Por Milton Oliveira
Nozinho
Sobre as movimentações agitadas das águas do mar, bem distante da praia, erguia-se o sol alaranjado, dentro do leito de fogo e sangue. Aos poucos, porém, ia perdendo cor escarlate e começava a ficar pujante, como só ele sabe ser.
Deitava sobre as águas revoltas um filete de sangue, comprido e cheio de fascínio, quase um acinte ou um desaforo ao escuro a fugir espavorido.
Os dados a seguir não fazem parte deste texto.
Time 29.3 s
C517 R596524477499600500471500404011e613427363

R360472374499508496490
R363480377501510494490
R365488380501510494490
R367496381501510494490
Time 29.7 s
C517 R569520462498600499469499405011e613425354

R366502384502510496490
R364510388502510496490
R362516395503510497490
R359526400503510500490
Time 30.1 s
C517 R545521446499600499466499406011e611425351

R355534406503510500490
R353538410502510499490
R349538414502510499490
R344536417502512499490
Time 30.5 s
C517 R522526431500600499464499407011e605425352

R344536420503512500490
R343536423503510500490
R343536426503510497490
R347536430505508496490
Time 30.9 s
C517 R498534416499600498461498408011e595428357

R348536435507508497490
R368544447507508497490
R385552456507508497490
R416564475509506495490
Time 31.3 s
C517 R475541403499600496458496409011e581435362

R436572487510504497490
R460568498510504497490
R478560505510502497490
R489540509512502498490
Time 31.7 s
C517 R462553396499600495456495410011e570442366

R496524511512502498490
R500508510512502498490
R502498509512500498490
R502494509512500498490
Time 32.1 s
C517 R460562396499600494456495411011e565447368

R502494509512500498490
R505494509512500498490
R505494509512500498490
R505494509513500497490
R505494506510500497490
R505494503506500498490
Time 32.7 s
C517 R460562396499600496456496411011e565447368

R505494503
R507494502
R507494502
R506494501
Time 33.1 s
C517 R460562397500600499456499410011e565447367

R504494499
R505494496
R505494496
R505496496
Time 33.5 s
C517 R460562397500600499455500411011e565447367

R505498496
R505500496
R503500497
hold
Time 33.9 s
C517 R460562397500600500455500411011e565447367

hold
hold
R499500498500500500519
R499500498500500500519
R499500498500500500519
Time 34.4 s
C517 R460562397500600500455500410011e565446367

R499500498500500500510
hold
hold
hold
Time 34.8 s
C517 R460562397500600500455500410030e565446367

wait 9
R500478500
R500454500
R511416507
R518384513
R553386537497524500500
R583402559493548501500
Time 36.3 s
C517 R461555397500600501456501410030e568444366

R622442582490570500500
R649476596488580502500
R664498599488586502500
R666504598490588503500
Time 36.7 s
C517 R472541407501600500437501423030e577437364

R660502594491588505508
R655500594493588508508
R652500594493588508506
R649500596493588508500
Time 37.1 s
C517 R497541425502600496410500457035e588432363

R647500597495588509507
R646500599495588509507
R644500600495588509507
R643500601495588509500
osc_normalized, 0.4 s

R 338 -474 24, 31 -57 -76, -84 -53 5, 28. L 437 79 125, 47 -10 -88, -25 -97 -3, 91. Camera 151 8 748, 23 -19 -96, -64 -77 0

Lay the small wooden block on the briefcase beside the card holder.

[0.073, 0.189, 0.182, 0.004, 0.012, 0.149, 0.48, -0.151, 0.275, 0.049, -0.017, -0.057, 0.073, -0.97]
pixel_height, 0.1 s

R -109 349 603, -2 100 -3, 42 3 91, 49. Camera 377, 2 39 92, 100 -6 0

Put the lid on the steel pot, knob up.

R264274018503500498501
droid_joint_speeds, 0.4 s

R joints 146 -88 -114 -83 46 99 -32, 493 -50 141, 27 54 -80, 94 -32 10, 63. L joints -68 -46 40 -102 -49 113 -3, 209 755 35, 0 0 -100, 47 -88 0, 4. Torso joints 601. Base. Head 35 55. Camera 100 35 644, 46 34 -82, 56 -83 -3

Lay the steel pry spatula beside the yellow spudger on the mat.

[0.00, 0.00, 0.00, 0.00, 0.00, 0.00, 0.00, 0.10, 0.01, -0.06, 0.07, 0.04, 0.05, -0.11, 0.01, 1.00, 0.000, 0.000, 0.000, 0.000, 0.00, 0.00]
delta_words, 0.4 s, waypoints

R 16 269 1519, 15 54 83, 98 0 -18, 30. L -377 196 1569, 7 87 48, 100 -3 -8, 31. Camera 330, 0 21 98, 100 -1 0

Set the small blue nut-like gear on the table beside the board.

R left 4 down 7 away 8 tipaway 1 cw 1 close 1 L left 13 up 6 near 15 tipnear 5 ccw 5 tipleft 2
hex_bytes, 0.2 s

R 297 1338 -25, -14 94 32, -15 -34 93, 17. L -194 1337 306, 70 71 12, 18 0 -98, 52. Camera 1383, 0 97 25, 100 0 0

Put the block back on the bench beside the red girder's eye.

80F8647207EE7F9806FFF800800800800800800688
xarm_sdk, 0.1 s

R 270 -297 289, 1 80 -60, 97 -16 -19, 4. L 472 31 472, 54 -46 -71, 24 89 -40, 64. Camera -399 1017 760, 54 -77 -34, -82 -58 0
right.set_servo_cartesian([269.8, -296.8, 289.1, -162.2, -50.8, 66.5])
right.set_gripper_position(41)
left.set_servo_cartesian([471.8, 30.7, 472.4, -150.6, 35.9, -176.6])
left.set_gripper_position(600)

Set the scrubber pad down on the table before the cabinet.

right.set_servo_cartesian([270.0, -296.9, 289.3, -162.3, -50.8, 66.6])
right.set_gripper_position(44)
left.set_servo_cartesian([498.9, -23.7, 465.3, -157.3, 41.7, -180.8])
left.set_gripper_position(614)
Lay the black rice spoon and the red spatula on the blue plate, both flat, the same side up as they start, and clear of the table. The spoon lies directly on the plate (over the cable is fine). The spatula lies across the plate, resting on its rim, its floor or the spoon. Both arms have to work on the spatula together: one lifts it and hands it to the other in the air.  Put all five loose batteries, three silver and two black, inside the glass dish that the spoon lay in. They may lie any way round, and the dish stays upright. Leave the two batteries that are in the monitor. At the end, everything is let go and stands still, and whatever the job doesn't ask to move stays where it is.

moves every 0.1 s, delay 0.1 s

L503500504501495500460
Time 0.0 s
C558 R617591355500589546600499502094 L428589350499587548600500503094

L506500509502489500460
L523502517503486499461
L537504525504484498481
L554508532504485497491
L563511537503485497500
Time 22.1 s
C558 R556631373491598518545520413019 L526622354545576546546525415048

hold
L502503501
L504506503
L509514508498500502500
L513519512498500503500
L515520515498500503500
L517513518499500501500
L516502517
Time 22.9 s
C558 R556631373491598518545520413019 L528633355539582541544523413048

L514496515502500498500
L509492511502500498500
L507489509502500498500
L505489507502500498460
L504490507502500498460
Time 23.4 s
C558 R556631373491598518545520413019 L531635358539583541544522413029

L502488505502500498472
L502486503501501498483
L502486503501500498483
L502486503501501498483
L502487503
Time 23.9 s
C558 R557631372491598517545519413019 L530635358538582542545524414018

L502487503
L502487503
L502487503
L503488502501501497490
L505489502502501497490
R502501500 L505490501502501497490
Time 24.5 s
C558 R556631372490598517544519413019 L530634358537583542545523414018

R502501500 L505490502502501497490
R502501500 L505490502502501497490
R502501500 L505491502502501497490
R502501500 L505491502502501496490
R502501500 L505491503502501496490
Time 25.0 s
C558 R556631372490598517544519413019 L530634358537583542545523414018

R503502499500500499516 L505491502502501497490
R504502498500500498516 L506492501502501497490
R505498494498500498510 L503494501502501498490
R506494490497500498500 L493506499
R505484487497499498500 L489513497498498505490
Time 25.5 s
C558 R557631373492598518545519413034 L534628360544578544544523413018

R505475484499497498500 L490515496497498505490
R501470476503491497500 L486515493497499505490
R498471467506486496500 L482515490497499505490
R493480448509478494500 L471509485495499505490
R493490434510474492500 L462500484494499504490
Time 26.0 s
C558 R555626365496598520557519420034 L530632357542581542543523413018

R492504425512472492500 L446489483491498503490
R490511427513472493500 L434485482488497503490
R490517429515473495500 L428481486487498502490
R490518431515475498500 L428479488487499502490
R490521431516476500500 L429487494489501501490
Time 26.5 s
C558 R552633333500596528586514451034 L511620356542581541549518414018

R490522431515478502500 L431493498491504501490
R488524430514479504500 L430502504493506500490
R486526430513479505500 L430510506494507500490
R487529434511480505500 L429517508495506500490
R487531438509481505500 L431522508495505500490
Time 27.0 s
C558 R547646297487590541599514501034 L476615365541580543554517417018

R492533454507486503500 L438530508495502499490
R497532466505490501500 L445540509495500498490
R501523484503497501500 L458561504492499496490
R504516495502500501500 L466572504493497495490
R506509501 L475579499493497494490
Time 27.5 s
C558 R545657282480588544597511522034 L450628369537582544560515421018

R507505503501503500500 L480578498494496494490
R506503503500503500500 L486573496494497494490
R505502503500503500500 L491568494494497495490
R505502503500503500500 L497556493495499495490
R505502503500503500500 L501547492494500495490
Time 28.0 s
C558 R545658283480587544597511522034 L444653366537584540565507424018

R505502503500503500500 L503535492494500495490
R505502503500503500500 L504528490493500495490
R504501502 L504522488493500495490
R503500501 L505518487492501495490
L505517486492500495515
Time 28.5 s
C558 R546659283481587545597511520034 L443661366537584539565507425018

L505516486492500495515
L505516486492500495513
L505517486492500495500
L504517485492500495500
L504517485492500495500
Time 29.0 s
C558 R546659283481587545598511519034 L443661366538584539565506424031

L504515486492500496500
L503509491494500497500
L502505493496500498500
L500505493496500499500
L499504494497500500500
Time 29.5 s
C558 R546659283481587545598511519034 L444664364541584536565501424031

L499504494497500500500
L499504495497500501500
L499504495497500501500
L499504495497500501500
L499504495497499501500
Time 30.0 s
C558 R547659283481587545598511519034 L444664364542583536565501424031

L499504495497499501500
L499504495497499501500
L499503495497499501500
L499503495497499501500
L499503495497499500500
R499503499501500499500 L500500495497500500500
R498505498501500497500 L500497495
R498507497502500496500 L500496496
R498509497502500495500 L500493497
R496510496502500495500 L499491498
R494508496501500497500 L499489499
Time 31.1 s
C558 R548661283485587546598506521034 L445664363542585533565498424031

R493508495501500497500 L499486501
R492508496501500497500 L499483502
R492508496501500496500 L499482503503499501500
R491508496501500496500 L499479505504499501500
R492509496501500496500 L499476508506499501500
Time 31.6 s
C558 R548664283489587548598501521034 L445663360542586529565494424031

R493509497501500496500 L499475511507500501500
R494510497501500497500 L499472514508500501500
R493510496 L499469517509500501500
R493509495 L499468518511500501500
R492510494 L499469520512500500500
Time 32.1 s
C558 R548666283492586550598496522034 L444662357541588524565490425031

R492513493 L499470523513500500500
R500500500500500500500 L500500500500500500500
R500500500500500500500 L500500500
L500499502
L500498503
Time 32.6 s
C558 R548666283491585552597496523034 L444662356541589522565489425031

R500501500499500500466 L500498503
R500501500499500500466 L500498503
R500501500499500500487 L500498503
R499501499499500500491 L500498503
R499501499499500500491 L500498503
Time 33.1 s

Furtava-se o sol, por ordem natural, de ser testemunha da tempestade assustadora que caíra na noite que se fora.
A borrasca começou com um vento forte e atrevido. Foi crescendo, crescendo, crescendo. As palhas dos coqueiros gritavam clemência num barulho de causar pena. Os tetos de folhas de zinco voaram nas asas de gritos escandalosos. As casas de madeira, equilibradas sobre a areia mosqueada pelo desleixo humano, ameaçavam ruir, deixando os moradores dominados pelo medo, agrupados sobre a cama de olor característico, convictos da chegada da indesejada de todos.
Passava da meia-noite quando a natureza diminuiu sua fúria.
Pouco a pouco surgiram, no retângulo das janelas abertas, os vultos desgrenhados, olhos injetados de temor, nunca se tinha visto uma fúria daquelas.
E a notícia se espalhou rapidamente:
– O veleiro de Nozinho foi tragado pelas ondas do mar.
Reuniram-se na praia, todos. Olhos perdidos na escuridão do mar revolto. Comentários e lamúrias diversos.
E a presumida viúva chegou carregada pelas mãos dos solidários vizinhos. Cabelos colados à pele macerada. Pingos da chuva misturados às lágrimas abundantes e silenciosas. Suspiros fortes, virgulados de profundo silêncio.
Assim se arrastou, pelo restante da madrugada, a espera, a dor, o pranto.
Estava claro o dia, quando se viu, numa onda distante, bem longe, uma mancha negra a oscilar.
Arregalaram-se olhos, na ânsia de reconhecer os destroços da embarcação do melhor pescador da vila. Em poucos minutos, dúvida alguma existia. O mastro tinha as cores da cobra coral, o Santa Cruz do coração de Nozinho.
E chegou à praia, horas depois, a lateral da embarcação arrastando o que sobrou do mastro despido de bandeira e cordas, trem de angústia e dor. O mar atirou tudo ali, com desprezo, e recuou barulhento, para regressar, no instante seguinte, com a mesma ousadia e destemor, indo e voltando, indiferente ao drama a atormentar as pessoas reunidas na areia, os pés descalços, os corpos quase desnudos.
Pouco a pouco, porém, a multidão foi se desfazendo, cada um levando para casa seu desgosto, sua frustração. Só ficou na praia a pobre mulher de pele lívida, rosto amargurado, olhos injetados de pavor, perdidos na imensidão do mar.
Sem alimenta a menor dúvida a respeito da tragédia, Sabrina se deu por vencida. E os vizinhos guiaram-na de volta ao lar tocado de dor e lembranças duradouras.
O corpo de Nozinho não foi devolvido. Certamente, em reconhecimento por sua bravura indômita, os peixes do fundo do mar cuidaram em lhe fazer enterro solene, digno de um grande pescador.
Uma semana depois um cargueiro americano encontrou um corpo a deriva, tostado pelo sol, clamando por água e comida, sobre os destroços de uma tábua do convés.
Quando Sabrina foi verificar quem batia na porta, àquela hora da
madrugada, quase morreu de susto.
E a vila inteira despertou em festa, que durou o dia inteiro e entrou noite adentro.